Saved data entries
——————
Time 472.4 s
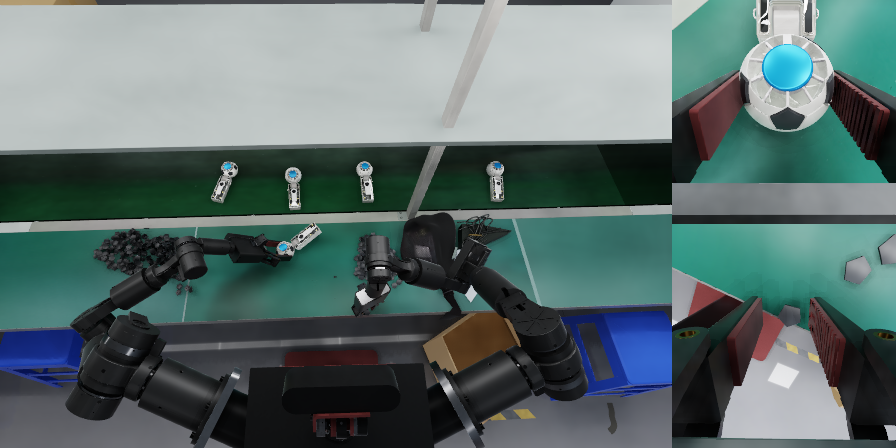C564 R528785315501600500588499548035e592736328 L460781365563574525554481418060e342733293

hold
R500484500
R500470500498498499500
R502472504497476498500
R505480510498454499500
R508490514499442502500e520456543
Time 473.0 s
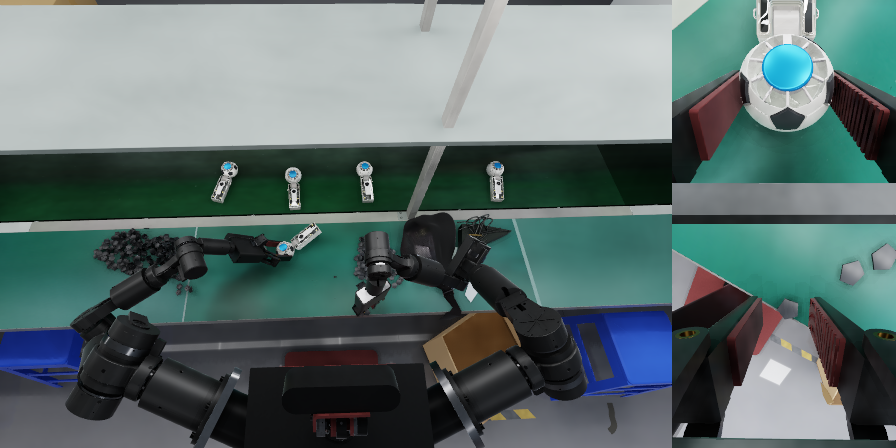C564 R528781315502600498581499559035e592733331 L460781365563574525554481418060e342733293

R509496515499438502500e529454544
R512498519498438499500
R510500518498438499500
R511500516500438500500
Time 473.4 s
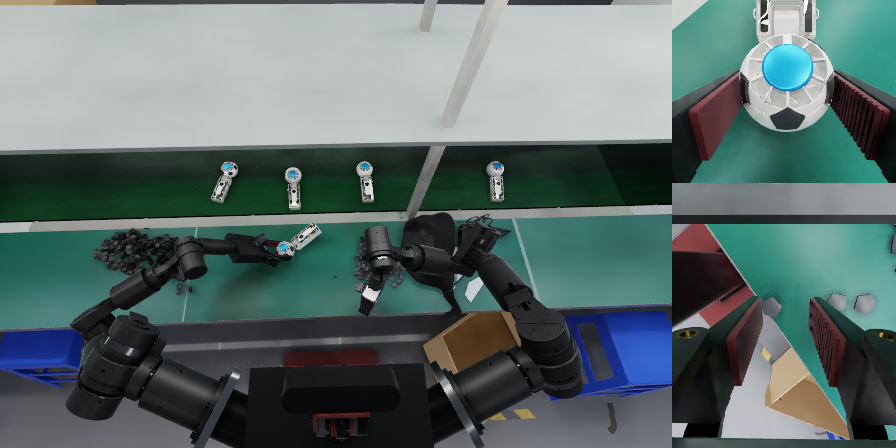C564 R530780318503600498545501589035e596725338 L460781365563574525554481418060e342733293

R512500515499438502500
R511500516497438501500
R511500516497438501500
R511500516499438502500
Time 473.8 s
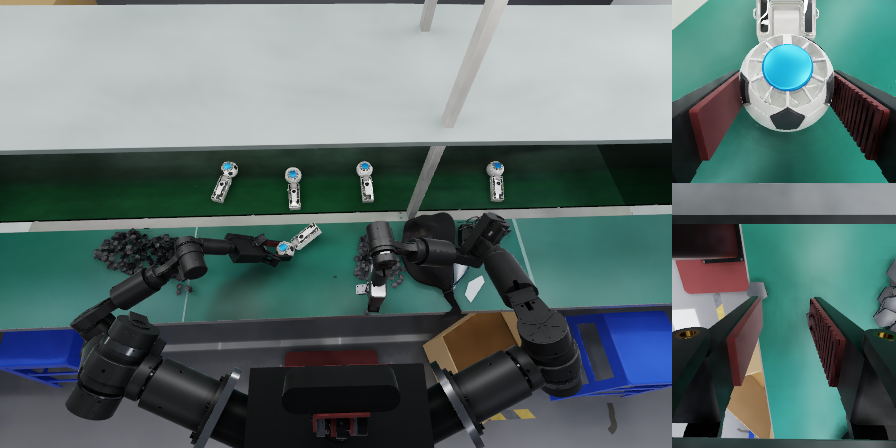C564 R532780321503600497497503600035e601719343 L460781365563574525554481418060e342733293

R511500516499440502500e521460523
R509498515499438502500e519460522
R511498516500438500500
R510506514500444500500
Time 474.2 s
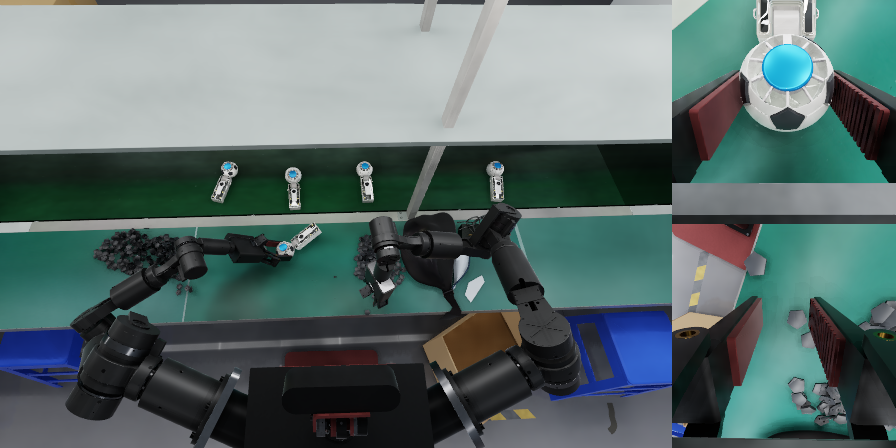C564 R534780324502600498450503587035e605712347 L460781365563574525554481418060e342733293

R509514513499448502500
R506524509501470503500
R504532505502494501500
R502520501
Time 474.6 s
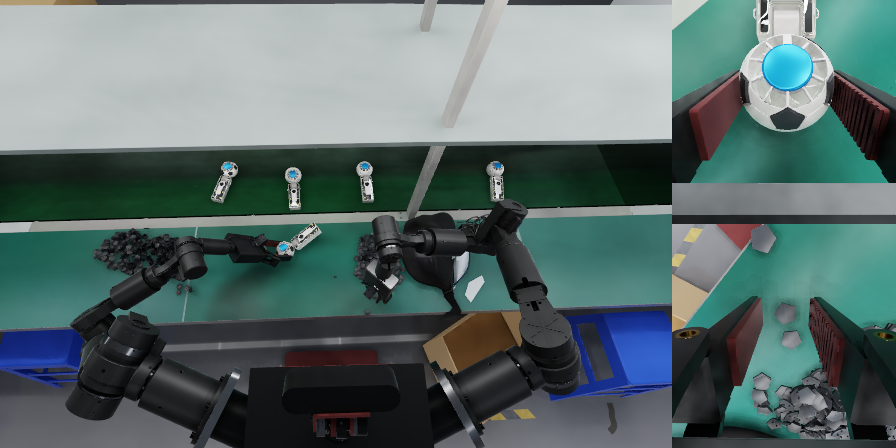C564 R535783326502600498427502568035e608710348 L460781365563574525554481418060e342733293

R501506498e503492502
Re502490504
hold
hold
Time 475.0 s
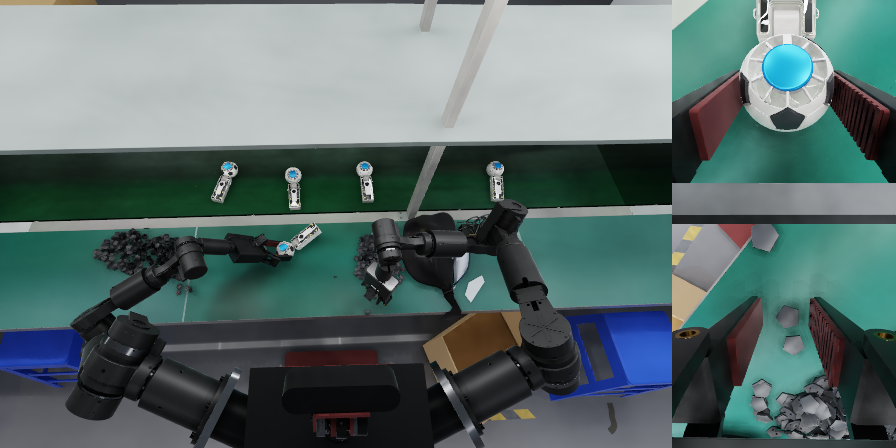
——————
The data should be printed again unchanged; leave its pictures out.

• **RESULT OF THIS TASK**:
Time 472.4 s
C564 R528785315501600500588499548035e592736328 L460781365563574525554481418060e342733293

hold
R500484500
R500470500498498499500
R502472504497476498500
R505480510498454499500
R508490514499442502500e520456543
Time 473.0 s
C564 R528781315502600498581499559035e592733331 L460781365563574525554481418060e342733293

R509496515499438502500e529454544
R512498519498438499500
R510500518498438499500
R511500516500438500500
Time 473.4 s
C564 R530780318503600498545501589035e596725338 L460781365563574525554481418060e342733293

R512500515499438502500
R511500516497438501500
R511500516497438501500
R511500516499438502500
Time 473.8 s
C564 R532780321503600497497503600035e601719343 L460781365563574525554481418060e342733293

R511500516499440502500e521460523
R509498515499438502500e519460522
R511498516500438500500
R510506514500444500500
Time 474.2 s
C564 R534780324502600498450503587035e605712347 L460781365563574525554481418060e342733293

R509514513499448502500
R506524509501470503500
R504532505502494501500
R502520501
Time 474.6 s
C564 R535783326502600498427502568035e608710348 L460781365563574525554481418060e342733293

R501506498e503492502
Re502490504
hold
hold
Time 475.0 s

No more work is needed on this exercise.